Max Jorgensen
- Born: 2 September 2004 (age 22) Sheffield, South Yorkshire, England
- Height: 181 cm (5 ft 11 in)
- Weight: 88 kg (194 lb)
- School: St Joseph's College, Hunters Hill
- Notable relative: Peter Jorgensen (father)

Rugby union career
- Position(s): Fullback, Wing
- Current team: Waratahs

Youth career
- Waratahs Academy

Super Rugby
- Years: Team / Apps / (Points)
- 2023–: Waratahs / 39 / (80)
- Correct as of 30 May 2026

International career
- Years: Team / Apps / (Points)
- 2024–: Australia / 28 / (50)
- Correct as of 27 September 2026

= Max Jorgensen =

Australia international rugby union player

Max Jorgensen (born 2 September 2004) is an Australian professional rugby union player who plays as a wing for the New South Wales Waratahs in the Super Rugby, and the Australia national team.

==Early life and career==
Jorgensen was born in Sheffield in the English county of South Yorkshire in 2004. At the time he was born, his father, Peter, was playing professional rugby union with English Premiership side Rotherham Titans.

===Waratahs===
A New South Wales Waratahs academy product and schoolboy representative. Jorgensen also played junior rugby league with the Leichhardt Juniors club.
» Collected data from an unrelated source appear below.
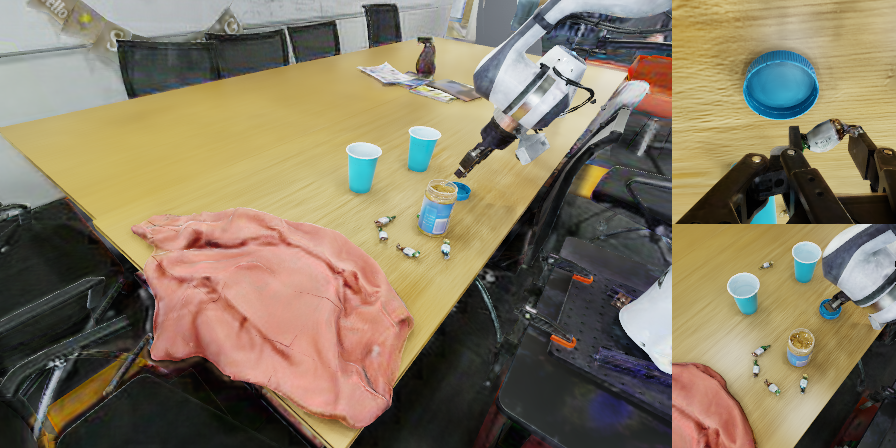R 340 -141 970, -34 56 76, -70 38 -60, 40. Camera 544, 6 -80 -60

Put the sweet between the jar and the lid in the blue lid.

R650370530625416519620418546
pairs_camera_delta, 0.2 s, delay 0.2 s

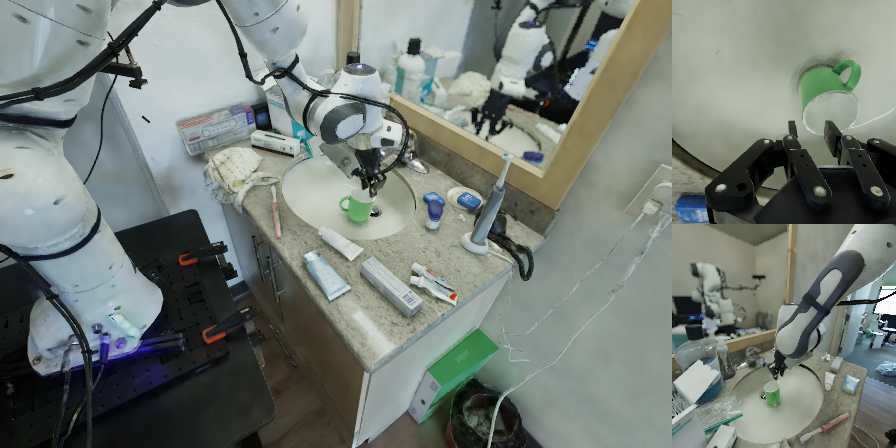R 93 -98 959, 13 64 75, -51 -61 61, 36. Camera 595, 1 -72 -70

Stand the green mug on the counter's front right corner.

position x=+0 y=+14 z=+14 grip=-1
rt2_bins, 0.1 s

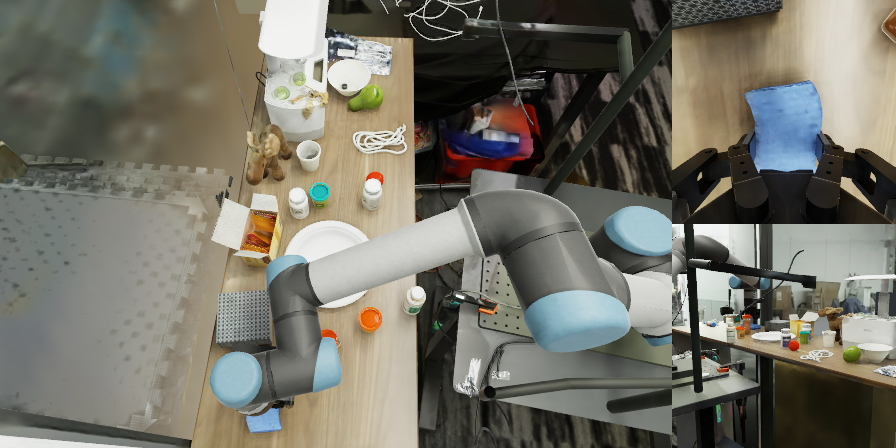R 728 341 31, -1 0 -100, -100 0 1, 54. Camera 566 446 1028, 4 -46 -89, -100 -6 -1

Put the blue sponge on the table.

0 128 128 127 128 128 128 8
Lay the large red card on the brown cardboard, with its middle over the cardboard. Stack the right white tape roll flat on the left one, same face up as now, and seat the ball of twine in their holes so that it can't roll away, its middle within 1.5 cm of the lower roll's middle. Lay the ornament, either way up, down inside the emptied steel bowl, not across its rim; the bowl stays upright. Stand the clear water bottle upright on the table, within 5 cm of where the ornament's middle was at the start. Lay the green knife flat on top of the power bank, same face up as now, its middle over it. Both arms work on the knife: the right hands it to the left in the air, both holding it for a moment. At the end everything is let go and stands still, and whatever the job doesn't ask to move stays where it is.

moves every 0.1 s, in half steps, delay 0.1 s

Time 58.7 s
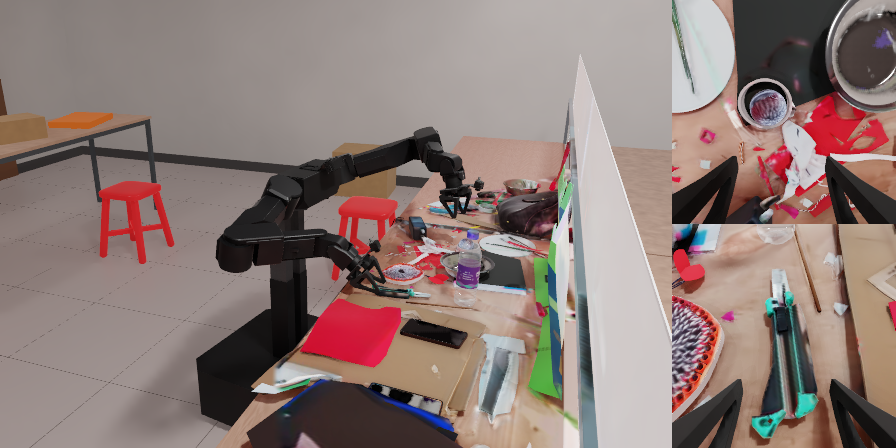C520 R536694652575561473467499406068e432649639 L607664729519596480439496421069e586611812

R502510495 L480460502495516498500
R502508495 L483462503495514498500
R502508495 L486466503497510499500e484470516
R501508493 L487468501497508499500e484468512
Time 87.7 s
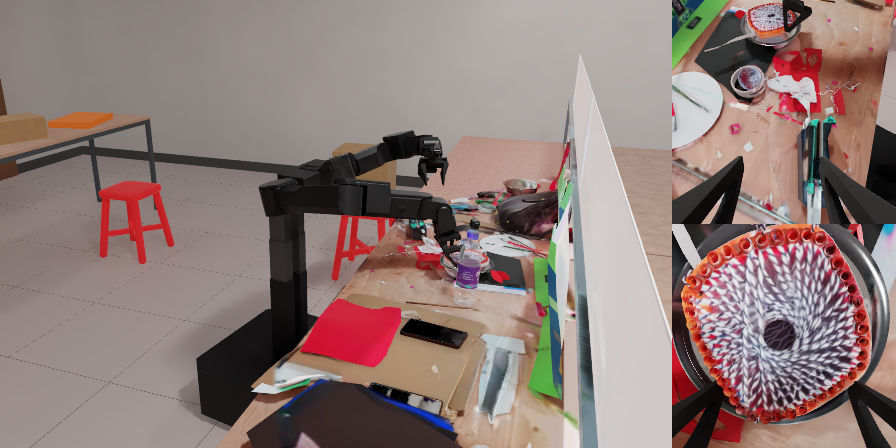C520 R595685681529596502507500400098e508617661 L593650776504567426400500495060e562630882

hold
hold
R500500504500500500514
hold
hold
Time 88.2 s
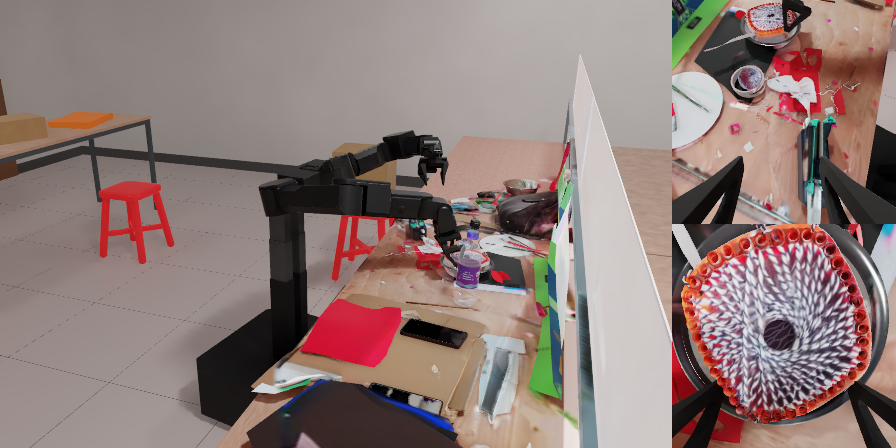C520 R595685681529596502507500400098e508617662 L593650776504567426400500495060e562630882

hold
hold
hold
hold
He reportedly turned down an offer from National Rugby League (NRL) club Sydney Roosters.

After being brought into the senior squad for the 2023 Super Rugby season, Jorgensen was named as a starter for the Waratahs in their first round match against the ACT Brumbies. Playing the full match, Jorgensen scored two tries, although the Waratahs lost 25–31. The following week Jorgensen scored another try in a win against the Fijian Drua.

In April 2023, he was named by Eddie Jones in a Wallabies training squad. He was selected in the Australia squad for the 2023 Rugby World Cup, but was ruled out of the tournament after fracturing his fibula in training, without playing a match.
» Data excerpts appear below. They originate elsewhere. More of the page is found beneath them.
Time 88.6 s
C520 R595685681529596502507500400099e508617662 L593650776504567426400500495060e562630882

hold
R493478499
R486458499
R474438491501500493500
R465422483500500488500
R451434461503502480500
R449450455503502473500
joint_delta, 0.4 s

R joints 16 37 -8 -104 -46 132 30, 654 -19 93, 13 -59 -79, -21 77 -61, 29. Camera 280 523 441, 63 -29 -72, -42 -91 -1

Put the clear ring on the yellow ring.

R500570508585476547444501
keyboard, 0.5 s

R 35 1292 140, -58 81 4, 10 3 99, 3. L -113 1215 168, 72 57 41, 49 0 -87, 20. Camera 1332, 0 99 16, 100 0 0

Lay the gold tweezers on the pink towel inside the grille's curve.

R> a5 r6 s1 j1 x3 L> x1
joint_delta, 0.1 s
Early in the 2024 Super Rugby season, Jorgensen re-signed with the Waratahs until the end of 2026.

In January 2026 Jorgensen signed a five-year, multimillion dollar contract extension with the Waratahs, which would see him stay with the club until the end of 2031. The deal also allows Jorgensen to take sabbatical seasons overseas in 2028 and 2030. The Sydney Morning Herald reported that the deal came at a time of heightened interest from National Rugby League (NRL) clubs, particularly the Sydney Roosters. The contract was reported to be around AUD900k per season. Commenting on the new contract extension, Jorgensen told The Sydney Morning Herald: "I said to my manager, I want to stay. This is where my heart lies and this is where I want to play. It was mainly that I was loving it here and being a part of the Tahs and the Wallabies and I really wanted to stay. I didn't really have any interest going anywhere else. We weren't keeping that a secret or anything. That was pretty much the conversation that were happening over the last six or so months since [negotiations] started, that I wanted to stay."

==International career==
Born in England to an Australian parent, Jorgensen is eligible to represent Australia or England. Jorgensen holds a British passport. Jorgensen also has Russian ancestry via his father Peter.
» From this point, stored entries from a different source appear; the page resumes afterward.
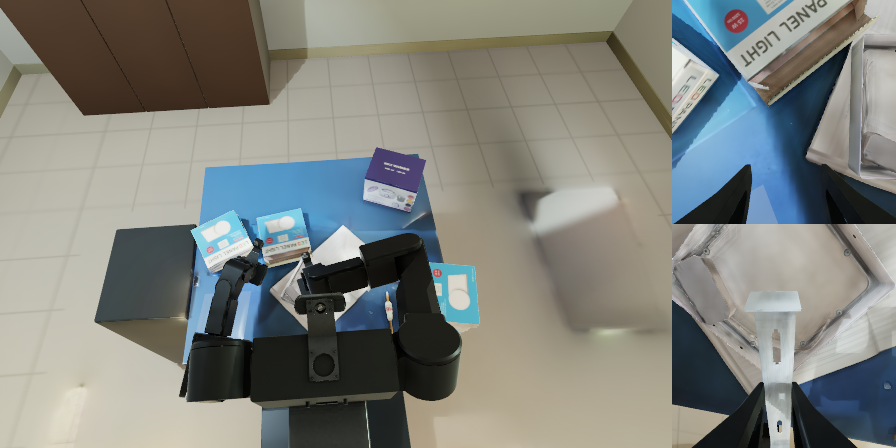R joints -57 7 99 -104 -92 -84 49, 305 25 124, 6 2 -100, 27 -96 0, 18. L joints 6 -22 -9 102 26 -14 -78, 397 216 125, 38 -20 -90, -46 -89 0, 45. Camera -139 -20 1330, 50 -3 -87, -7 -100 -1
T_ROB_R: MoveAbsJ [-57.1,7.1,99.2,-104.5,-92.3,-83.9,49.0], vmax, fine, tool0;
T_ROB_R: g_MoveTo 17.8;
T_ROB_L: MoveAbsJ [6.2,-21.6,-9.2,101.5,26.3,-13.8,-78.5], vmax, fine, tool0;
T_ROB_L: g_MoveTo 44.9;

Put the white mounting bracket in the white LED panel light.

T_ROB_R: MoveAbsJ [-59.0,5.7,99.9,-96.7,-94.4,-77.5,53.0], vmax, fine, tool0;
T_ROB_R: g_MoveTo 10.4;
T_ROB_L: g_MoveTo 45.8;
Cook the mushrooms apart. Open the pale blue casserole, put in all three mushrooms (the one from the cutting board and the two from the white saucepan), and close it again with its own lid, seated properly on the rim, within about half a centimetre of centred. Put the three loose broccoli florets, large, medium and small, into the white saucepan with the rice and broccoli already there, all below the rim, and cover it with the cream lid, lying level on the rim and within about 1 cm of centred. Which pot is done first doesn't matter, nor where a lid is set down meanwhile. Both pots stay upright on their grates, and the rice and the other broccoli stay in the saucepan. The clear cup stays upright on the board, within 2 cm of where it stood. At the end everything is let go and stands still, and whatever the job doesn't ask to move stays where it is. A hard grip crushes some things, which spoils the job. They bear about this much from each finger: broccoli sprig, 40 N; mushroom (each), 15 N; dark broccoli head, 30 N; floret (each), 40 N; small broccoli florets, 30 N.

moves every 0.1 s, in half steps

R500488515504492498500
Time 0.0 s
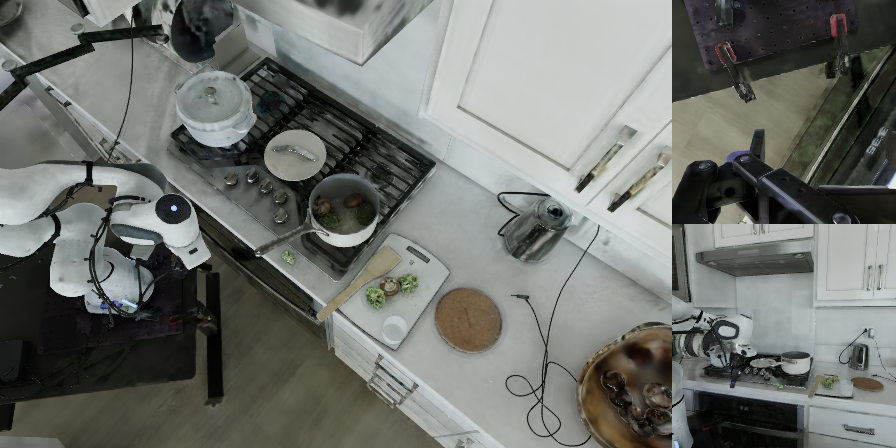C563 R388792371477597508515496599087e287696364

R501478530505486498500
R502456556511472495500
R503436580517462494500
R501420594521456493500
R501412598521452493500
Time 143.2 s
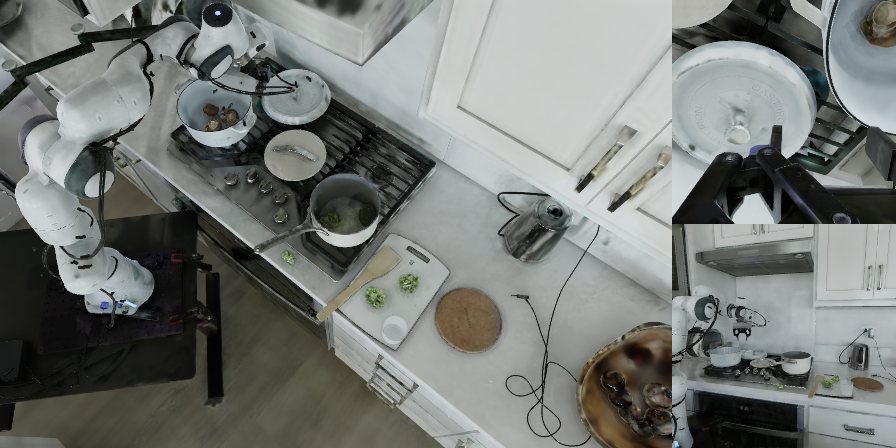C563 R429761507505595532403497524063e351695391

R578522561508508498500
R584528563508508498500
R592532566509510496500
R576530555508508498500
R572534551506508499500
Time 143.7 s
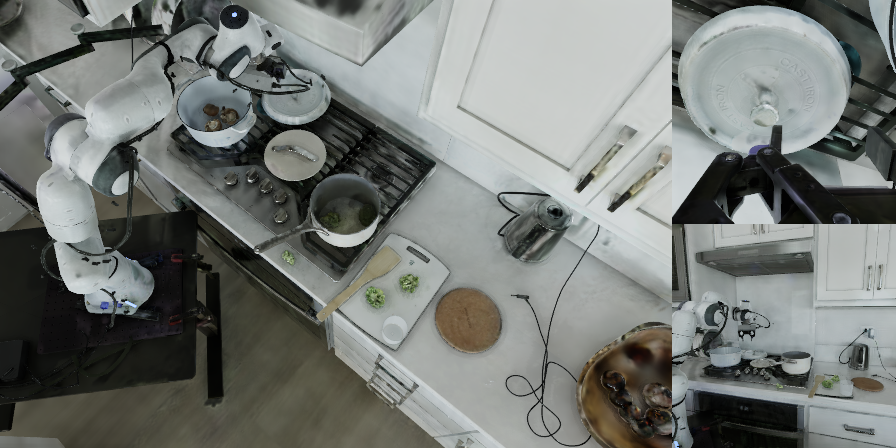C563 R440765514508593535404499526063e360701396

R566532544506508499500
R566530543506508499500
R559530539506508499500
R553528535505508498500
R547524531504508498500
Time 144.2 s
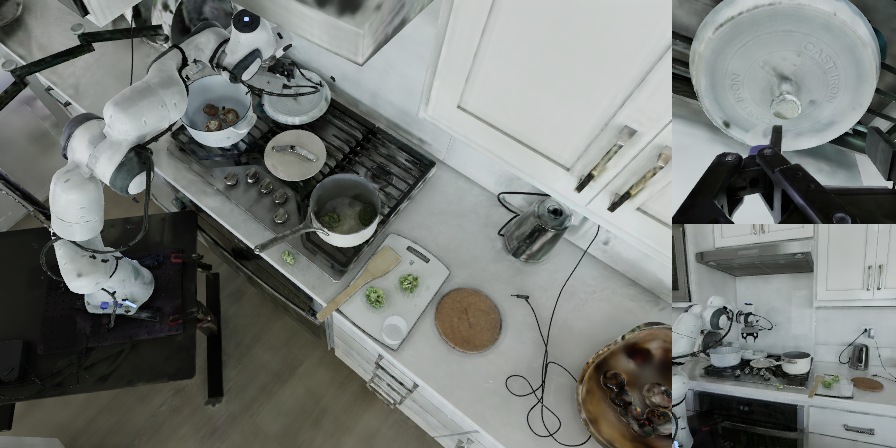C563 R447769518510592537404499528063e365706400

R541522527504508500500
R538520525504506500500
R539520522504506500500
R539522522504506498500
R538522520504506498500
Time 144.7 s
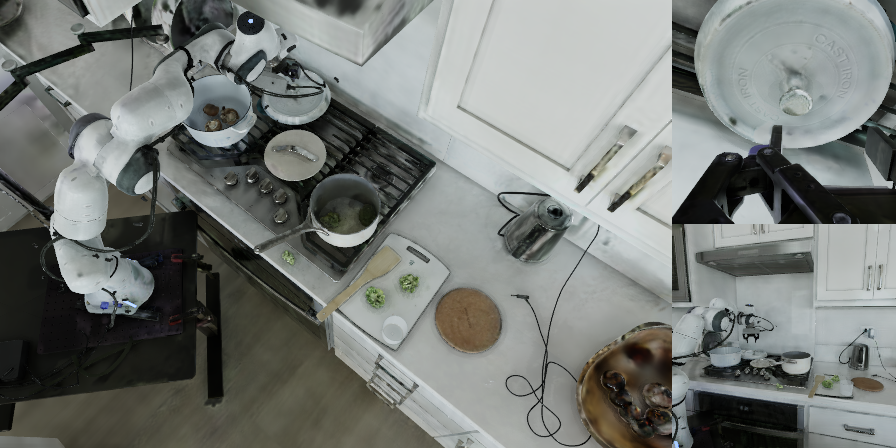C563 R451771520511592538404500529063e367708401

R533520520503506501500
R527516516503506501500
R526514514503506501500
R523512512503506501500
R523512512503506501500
Having already been selected in the Wallabies squad for 2023, Jorgensen was selected in the first squad announcement for the 2024 Rugby Championship. Jorgensen made his international debut for Australia in the second round of the 2024 Rugby Championship against South Africa at Perth Stadium, Perth, Western Australia. Australia lost 12–30. In November 2024, he scored the winning try in the last play of a 42–37 victory over England during the 2024 Autumn Nations Series.